Find a prove a formula for: . $\displaystyle{\prod ^n_{i=2}\left(1 - \frac{1}{i^2}\right) }$

I cranked out the first few partial products:

. . $\begin{array}{cccc}
n & P(n) \\ \hline \\[-4mm]
2 & \frac{3}{4} \\ \\[-4mm]
3 & \frac{4}{6}\\ \\ [-4mm]
4 & \frac{5}{8}\\ \\[-4mm]
5 & \frac{6}{10}\\ \\[-4mm]
6 & \frac{7}{12} \\ \\[-4mm]
7 & \frac{8}{14} \\
\vdots & \vdots \end{array}$

It appears that: . $P(n) \:=\:\dfrac{n+1}{2n}$

I'll let you supply the proof.

• July 12th 2010, 04:12 PM
melese
Direct computation.
I assume "find and prove" means that induction is involved.

But anyway you could find the value of $\prod_{i=2}^{n}(1-\frac{1}{i^2})$ by direct manipulation of the terms of the product $(1-\frac{1}{2^2})(1-\frac{1}{3^2})...(1-\frac{1}{n^2})$.
• July 13th 2010, 01:21 AM
Opalg
Notice that $1-\dfrac1{i^2} = \dfrac{i^2-1}{i^2} = \dfrac{(i-1)(i+1)}{i^2}$. Therefore

$\left(1-\dfrac{1}{2^2}\right)\left(1-\dfrac{1}{3^2}\right)\ldots\left(1-\dfrac{1}{n^2}\right) = \dfrac{1\cdot3}{2^2} \cdot \dfrac{2\cdot4}{3^2} \cdot \dfrac{3\cdot5}{4^2} \cdots\dfrac{(n-1)(n+1)}{n^2}.$

Now start cancelling: each of the two factors in the numerators cancels with a factor in a neighbouring denominator.
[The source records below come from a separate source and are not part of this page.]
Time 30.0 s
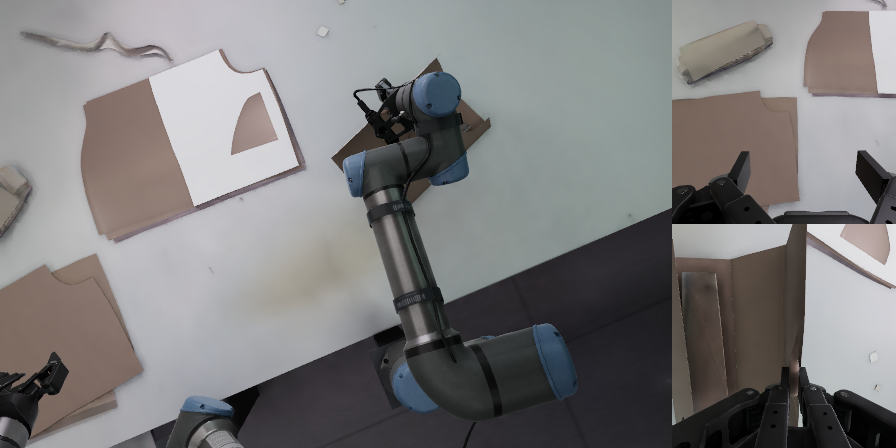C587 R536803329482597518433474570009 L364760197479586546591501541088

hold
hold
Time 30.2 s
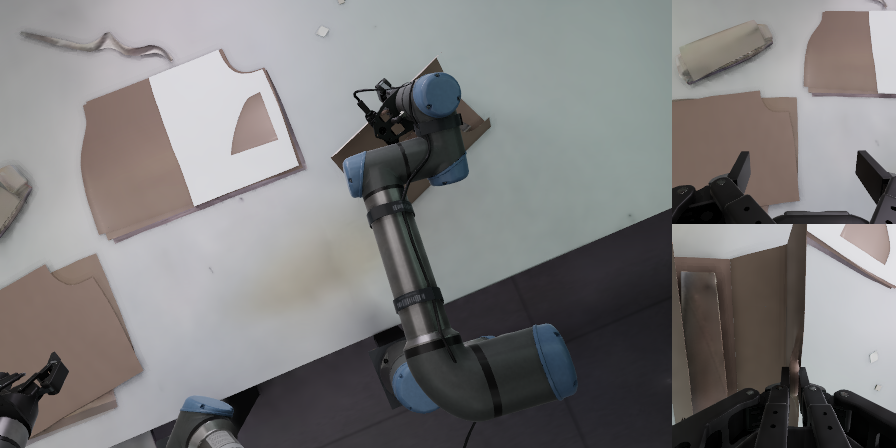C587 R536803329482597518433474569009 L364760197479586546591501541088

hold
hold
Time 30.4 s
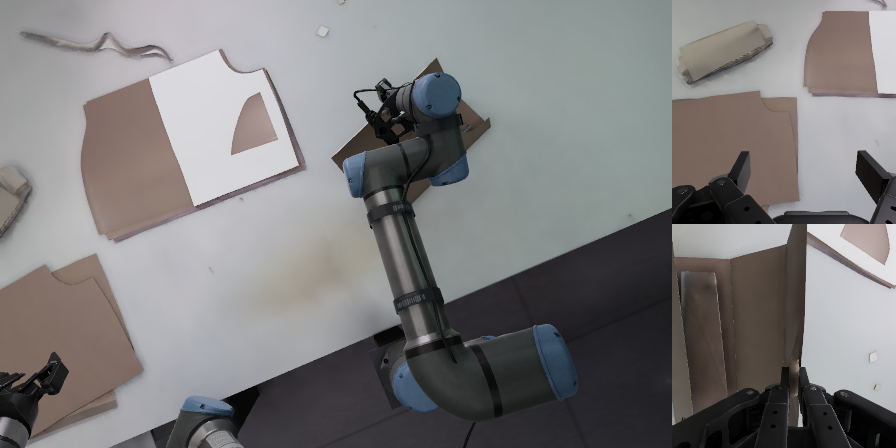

The only terms left uncancelled are $\frac12$ at the start and $\frac{n+1}n$ at the end.
• July 13th 2010, 11:03 AM
jess0517
Quote:

Originally Posted by Soroban
Hello, jess0517!

I cranked out the first few partial products:

. . $\begin{array}{cccc}
n & P(n) \\ \hline \\[-4mm]
2 & \frac{3}{4} \\ \\[-4mm]
3 & \frac{4}{6}\\ \\ [-4mm]
4 & \frac{5}{8}\\ \\[-4mm]
5 & \frac{6}{10}\\ \\[-4mm]
6 & \frac{7}{12} \\ \\[-4mm]
7 & \frac{8}{14} \\
\vdots & \vdots \end{array}$

It appears that: . $P(n) \:=\:\dfrac{n+1}{2n}$

I'll let you supply the proof.

So using induction would this be correct?.. im not to sure how to write it out formaly on this site but this is how i did it:

[(k+1)+1]/2k =[k+2]/2k = 1/2+1/k = [k+2]/2k ?
Obviously adding a formal base step, induction hypothesis and induction step
• July 14th 2010, 03:26 AM
mr fantastic
Thread closed due to this member deleting questions after getting help.